Léo is not only robbed of his personhood by the film’s tangible events — his name, only revealed in the closing credits, is never spoken aloud, and the story of how he found himself turning tricks on the streets of the French capital with no familial support goes completely untold. Even Léo himself shrugs it off when he meets with medical professionals whose attempts to understand his context and history are futile.

In spite of this, Vidal-Naquet’s hyperrealistic framing — trembling handheld cameras and washed-out, filthy colour palettes — is specifically engineered to power empathy for his protagonist. His work is matched beautifully by Maritaud, whose lead performance comes on the heels of a supporting turn in Robin Campillo’s vital, urgent BPM (Beats Per Minute), another French drama capturing uncertainty and struggle in young, gay communities.

Sauvage emerges in the context of BPM (Beats Per Minute) as a darker, grittier cousin. Both tell physically intimate stories, but where BPM (Beats Per Minute) brims with romance, anger and sheer joy, Sauvage has a harder edge and leaves more of a bitter taste. Both interject action beats using nightclub scenes that writhe and pulsate with animal energy and desire, but Sauvage / Wild dances to the beat of music more industrial and menacing.

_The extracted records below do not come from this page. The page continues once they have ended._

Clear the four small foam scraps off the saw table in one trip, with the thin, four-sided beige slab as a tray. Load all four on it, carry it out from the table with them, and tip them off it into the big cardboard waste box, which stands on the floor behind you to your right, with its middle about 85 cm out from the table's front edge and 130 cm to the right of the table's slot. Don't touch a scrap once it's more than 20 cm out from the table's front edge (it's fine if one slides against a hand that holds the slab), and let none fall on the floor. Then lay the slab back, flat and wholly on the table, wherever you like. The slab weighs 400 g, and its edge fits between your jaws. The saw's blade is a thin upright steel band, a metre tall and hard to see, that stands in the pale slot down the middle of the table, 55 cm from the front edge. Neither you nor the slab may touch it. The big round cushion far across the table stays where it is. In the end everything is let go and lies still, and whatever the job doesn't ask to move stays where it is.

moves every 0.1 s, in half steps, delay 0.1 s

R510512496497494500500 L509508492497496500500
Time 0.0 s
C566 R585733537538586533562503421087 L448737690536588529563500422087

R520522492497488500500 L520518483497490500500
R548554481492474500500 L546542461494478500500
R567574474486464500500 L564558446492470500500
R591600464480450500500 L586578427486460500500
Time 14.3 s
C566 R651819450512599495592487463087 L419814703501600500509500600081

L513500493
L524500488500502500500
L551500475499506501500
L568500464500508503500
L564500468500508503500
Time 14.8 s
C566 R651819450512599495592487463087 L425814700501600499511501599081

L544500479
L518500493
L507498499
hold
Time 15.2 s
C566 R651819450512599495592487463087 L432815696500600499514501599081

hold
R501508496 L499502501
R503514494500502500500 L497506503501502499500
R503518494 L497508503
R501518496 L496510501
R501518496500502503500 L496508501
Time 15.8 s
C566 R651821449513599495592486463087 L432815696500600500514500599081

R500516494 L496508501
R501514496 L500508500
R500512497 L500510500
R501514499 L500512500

This paranoia and futility seeps into the film’s veins, leaving Léo stuck in his toxic, contradictory mindset — at once helpless and autonomous as he descends into homelessness and sickness. He is offered lifelines that promise comfort, care and prosperity, but Vidal-Naquet sees to the heart of this lost boy, whose desperate, instinctive need to be a man pulls him violently away from any hope of a stable but codependent life, out into the wilderness of the city where he can risk everything for self-sufficiency.

Sauvage / Wild is, to that end, a complete and devastating portrait of a young man torn in two directions by a world that at once hates and loves him.